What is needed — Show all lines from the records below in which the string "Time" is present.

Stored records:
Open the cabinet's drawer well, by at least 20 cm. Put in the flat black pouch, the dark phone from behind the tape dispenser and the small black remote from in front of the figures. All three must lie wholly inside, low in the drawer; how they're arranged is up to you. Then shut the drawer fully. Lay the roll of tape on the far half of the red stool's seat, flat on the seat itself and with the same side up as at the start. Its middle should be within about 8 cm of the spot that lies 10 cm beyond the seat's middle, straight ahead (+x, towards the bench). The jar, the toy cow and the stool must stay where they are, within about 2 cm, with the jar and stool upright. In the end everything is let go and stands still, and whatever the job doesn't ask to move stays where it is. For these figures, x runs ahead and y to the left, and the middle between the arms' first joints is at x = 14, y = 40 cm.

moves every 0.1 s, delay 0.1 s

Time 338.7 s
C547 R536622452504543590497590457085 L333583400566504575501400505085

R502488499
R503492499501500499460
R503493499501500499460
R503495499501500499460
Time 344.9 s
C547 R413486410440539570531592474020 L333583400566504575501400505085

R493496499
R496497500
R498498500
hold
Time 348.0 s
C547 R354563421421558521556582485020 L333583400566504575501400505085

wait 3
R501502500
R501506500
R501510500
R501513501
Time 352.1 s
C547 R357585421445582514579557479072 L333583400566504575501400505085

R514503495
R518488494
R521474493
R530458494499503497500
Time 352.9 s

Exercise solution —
Time 338.7 s
Time 344.9 s
Time 348.0 s
Time 352.1 s
Time 352.9 s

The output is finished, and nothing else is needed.